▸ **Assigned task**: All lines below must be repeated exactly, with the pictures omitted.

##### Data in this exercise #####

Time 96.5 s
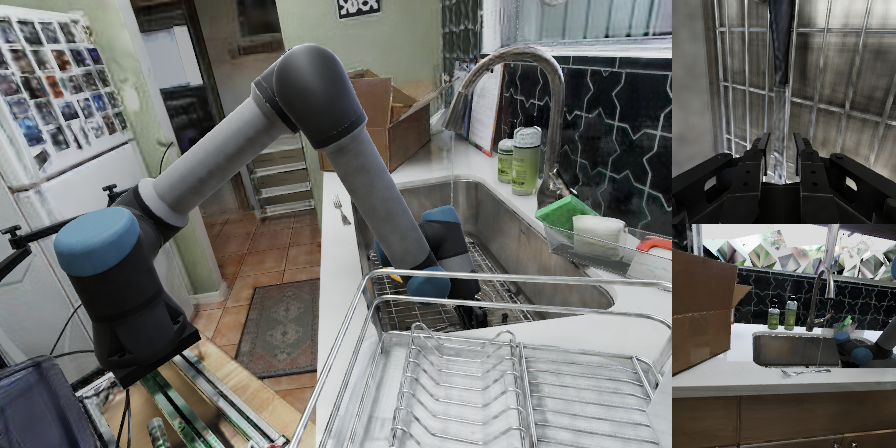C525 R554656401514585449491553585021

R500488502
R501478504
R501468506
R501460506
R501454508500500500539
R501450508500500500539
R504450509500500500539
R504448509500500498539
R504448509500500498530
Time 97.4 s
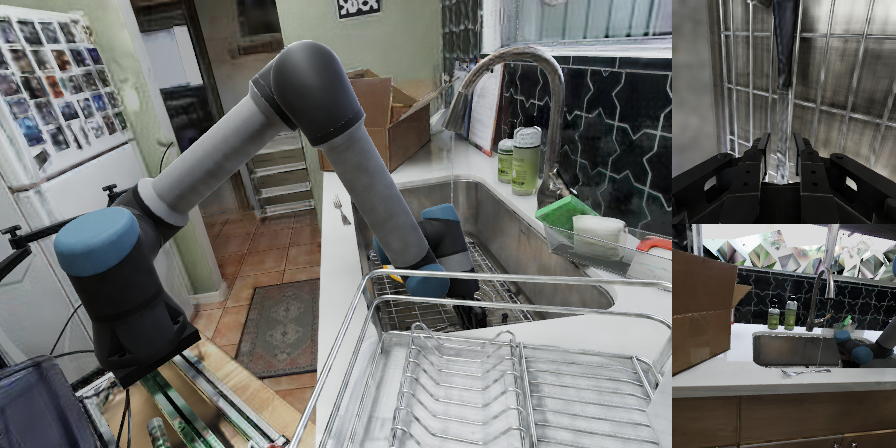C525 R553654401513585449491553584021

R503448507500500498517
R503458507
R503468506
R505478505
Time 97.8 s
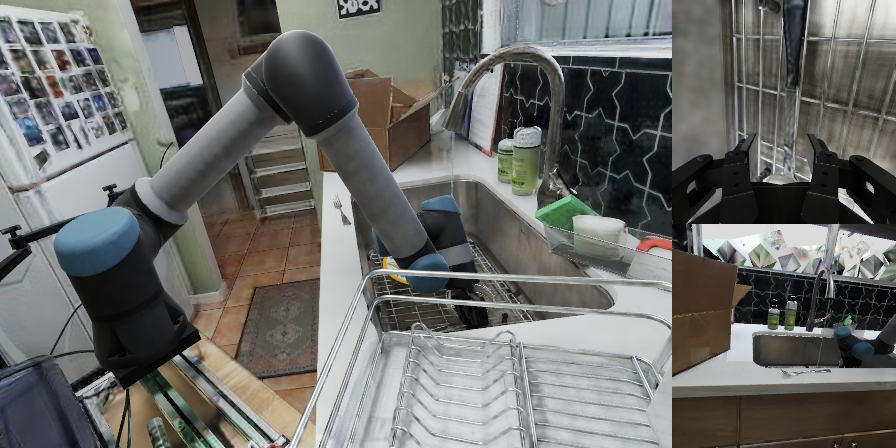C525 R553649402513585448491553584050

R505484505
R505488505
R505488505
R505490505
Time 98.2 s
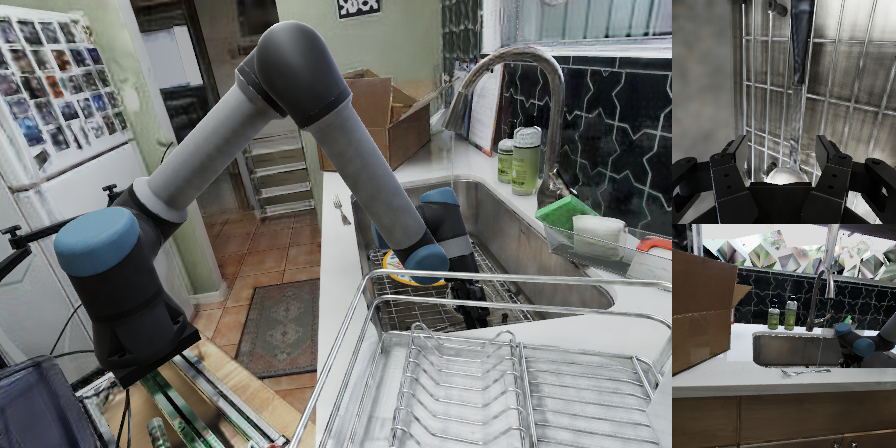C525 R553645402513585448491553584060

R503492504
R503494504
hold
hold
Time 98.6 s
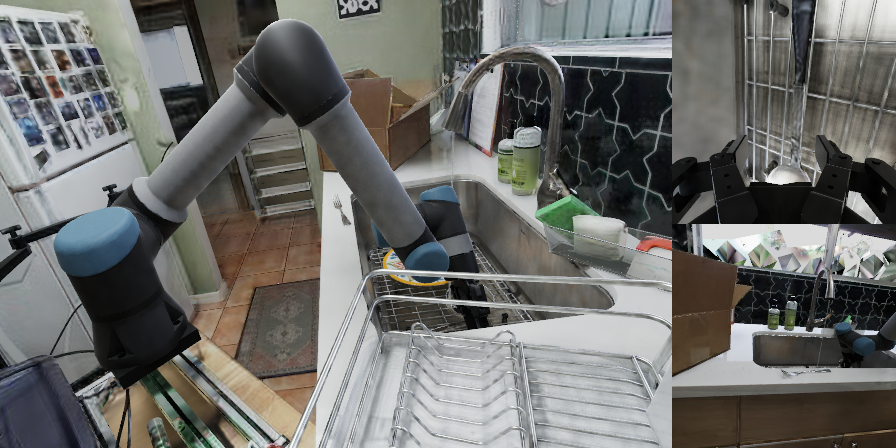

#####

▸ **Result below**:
Time 96.5 s
C525 R554656401514585449491553585021

R500488502
R501478504
R501468506
R501460506
R501454508500500500539
R501450508500500500539
R504450509500500500539
R504448509500500498539
R504448509500500498530
Time 97.4 s
C525 R553654401513585449491553584021

R503448507500500498517
R503458507
R503468506
R505478505
Time 97.8 s
C525 R553649402513585448491553584050

R505484505
R505488505
R505488505
R505490505
Time 98.2 s
C525 R553645402513585448491553584060

R503492504
R503494504
hold
hold
Time 98.6 s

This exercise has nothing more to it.